The Register-Herald, Beckley, West Virginia

July 14, 2008

Byrd steers funding toward W.Va. roadways

Mannix Porterfield

Flexing his muscle as chairman of the Senate Appropriations Committee, Sen. Robert C. Byrd steered $41.5 million Monday toward critical road projects in his home state of West Virginia, among them King Coal Highway and the Coalfields Expressway.

While $4-plus-a-gallon gas is threatening to deny highway taxes, West Virginia officials repeatedly have vowed to put up the state’s 20 percent match on all federal projects in which Washington is paying the lion’s share.

Although gas has risen sharply since last summer, so far, the driving habits of West Virginians have appeared to have changed little, based on the revenues collected by the Department of Transportation.

DOT Secretary Paul Mattox pointed out only last Friday that revenues ran only $1.6 million below estimates of the Manchin administration for the just-ended fiscal year.

Byrd said his panel also added another $4.5 million for the support of airports across West Virginia.

In the committee-approved bill, the Coalfields Expressway, running through Raleigh, Wyoming and McDowell counties, and King Coal Highway in Mercer County would get like amounts of $5 million.

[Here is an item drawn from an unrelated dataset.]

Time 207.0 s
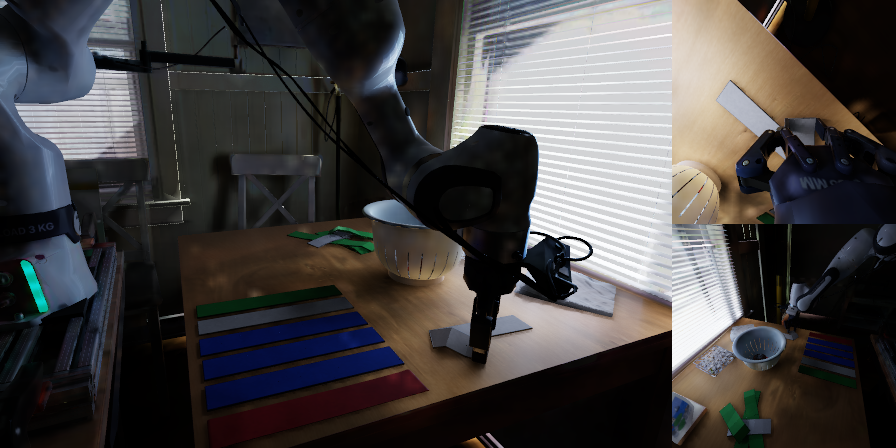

Byrd also set aside $10 million for Corridor H in the eastern portion of the state, $7 million for W.Va. 9 in the Eastern Panhandle, $5 million apiece to perform slide repair work along U.S. 60 in eastern Kanawha County and for W.Va. 10 in Logan County, $2 million for the Kanawha Trestle Rails-to-Trails project in Charleston, $1.5 million for improvements to Potomac Street in Harpers Ferry, and $1 million for roadway development and supporting infrastructure at the Elkins railyard projects.

Now that work has been completed on all other corridors, Byrd said the state could focus on Corridor H with the additional funding.

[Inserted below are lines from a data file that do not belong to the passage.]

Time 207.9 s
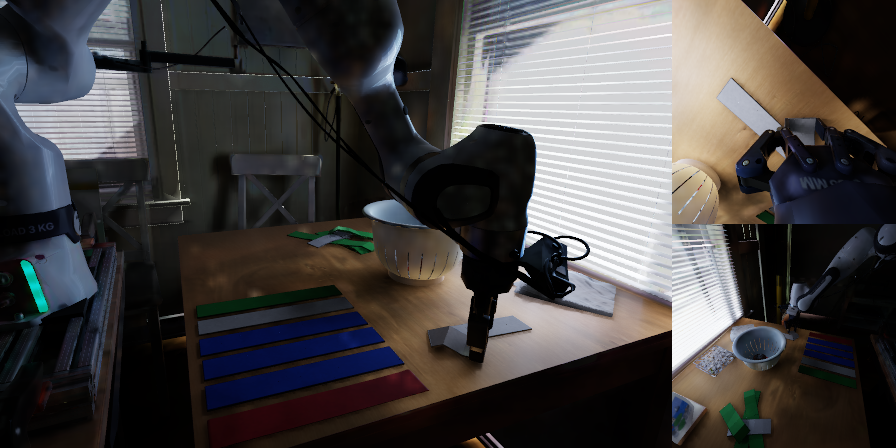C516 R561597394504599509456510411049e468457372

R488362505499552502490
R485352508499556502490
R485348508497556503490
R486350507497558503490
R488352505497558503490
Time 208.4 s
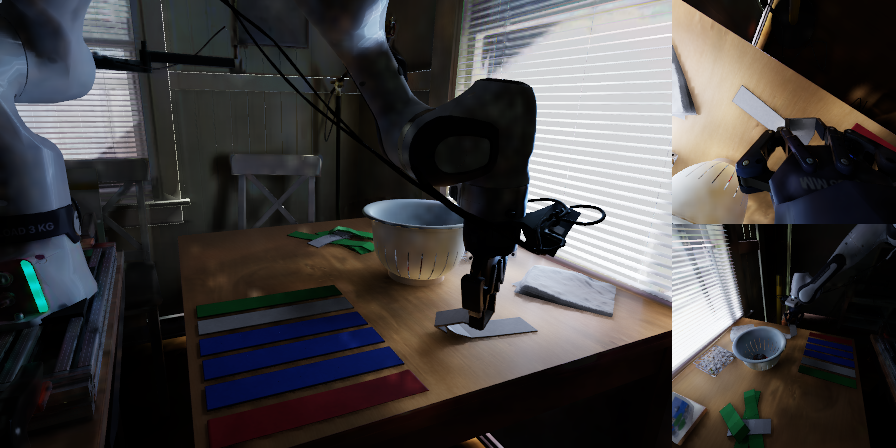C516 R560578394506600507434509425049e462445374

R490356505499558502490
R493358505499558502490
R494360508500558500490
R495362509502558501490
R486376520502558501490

“There is much work to be done,” the Democratic senator said. “Corridor H is a critically important undertaking for West Virginia, and I am committed to seeing it through.”

Byrd said the additional road money would create new jobs, relieve congestion and provide the motoring public with a safer ride.

“Unfortunately, the president has not made a priority of roadways and infrastructure needs here at home,” the senator added.